About a month ago, some facilities management personnel at Southeast Missouri State University were going through a storage area and made a discovery that would become an intriguing project for Terry Davis.
Davis is the student manager of the press area at Catapult Creative House on Broadway in Cape Girardeau. He's also pursuing a bachelor's degree in fine arts with an emphasis on printmaking.
So when he heard from members of Kent Library's archive department that 59 boxes of old image plates had been found -- an entire pallet's worth -- Davis began helping to clean and catalog them for posterity.
He learned along the way that the rights to the image plates were signed over to the university by the Southeast Missourian newspaper sometime in the 1980s.
"Somehow, in between, [the plates] got lost," he said.
Over the decades, some of the forgotten plates gathered dust, while others suffered encroachment by mice and exposure to the elements.

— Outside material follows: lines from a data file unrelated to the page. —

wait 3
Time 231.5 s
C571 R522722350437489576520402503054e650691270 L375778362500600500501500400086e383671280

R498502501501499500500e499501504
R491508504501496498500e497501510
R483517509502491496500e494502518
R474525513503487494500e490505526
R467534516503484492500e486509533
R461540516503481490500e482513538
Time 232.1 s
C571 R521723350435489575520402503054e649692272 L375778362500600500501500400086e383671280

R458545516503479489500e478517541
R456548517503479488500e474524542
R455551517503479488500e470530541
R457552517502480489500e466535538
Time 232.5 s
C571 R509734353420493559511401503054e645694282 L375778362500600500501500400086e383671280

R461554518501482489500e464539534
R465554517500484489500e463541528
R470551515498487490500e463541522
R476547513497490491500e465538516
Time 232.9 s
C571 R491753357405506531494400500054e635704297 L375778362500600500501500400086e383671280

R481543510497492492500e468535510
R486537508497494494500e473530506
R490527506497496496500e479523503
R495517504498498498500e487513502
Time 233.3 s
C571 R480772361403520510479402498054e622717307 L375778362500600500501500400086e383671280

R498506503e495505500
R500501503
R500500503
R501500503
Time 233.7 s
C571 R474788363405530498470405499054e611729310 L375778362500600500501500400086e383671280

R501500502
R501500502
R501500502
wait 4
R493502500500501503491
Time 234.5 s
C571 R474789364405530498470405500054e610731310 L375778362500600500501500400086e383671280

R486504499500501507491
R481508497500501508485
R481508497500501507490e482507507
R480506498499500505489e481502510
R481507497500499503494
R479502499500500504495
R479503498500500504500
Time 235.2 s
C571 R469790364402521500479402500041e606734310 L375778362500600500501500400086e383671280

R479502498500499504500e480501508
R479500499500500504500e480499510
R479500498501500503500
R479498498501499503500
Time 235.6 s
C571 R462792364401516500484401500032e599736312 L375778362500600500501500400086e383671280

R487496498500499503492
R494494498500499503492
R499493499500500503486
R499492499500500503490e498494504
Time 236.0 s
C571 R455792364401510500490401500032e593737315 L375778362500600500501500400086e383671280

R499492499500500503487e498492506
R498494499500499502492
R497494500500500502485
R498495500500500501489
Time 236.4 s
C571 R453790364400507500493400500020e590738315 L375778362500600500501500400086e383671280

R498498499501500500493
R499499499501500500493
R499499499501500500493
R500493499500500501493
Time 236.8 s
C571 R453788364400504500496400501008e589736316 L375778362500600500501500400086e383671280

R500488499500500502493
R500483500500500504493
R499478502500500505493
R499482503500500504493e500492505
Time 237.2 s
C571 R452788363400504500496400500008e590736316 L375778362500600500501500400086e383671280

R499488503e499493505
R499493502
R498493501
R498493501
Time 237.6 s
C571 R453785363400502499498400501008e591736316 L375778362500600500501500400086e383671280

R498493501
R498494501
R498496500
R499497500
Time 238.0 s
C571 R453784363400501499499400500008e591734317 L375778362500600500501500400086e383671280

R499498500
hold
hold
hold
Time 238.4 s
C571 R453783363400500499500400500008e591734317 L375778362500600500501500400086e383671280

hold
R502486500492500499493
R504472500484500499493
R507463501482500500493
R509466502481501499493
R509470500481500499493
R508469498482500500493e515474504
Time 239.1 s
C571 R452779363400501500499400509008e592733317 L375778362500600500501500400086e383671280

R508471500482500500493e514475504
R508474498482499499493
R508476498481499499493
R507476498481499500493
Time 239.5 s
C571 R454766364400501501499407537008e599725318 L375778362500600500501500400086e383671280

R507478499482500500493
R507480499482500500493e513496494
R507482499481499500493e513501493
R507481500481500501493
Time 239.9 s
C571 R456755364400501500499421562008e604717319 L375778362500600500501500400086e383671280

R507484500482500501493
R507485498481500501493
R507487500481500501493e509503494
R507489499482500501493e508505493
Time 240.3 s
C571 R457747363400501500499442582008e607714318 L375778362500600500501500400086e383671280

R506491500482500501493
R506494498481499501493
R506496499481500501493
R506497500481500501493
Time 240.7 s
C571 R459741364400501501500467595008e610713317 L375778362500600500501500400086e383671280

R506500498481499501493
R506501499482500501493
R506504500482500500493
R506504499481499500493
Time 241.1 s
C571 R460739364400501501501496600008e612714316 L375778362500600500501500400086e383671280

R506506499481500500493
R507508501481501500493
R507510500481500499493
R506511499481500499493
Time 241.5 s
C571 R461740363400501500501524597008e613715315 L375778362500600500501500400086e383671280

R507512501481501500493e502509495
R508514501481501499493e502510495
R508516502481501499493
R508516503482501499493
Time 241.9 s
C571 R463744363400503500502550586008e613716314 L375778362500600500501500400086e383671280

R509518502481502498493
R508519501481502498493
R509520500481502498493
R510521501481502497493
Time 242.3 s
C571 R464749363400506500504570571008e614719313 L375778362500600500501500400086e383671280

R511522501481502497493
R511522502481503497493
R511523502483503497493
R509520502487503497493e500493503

But so far, Davis not only has cleaned and repaired many historic images from the local area, but also image plates of famous figures such as former president Dwight D. Eisenhower and civil rights icon Dr. Martin Luther King Jr.
When his work on the archival project is finished, Davis said he plans to make prints from each of the image plates using the presses he works with every day at Catapult.
Those, too, are from the Southeast Missourian and, though old, have found new life and purpose.
"We've got old technology working alongside new technology," Davis said.
One of the presses is a 1930s-'40s-era Chandler & Price machine that is cranked by hand and can turn out 1,500 to 2,000 sheets of paper per hour.
Davis said the press is referred to as a clamshell press because of how it claps together to transfer ink to paper.
Another of the working presses on site is a Vandercook SP 20 and is designed for proofing pages. It has a long, flat surface that feeds paper through a roller so the press operator can see how the finished product will look.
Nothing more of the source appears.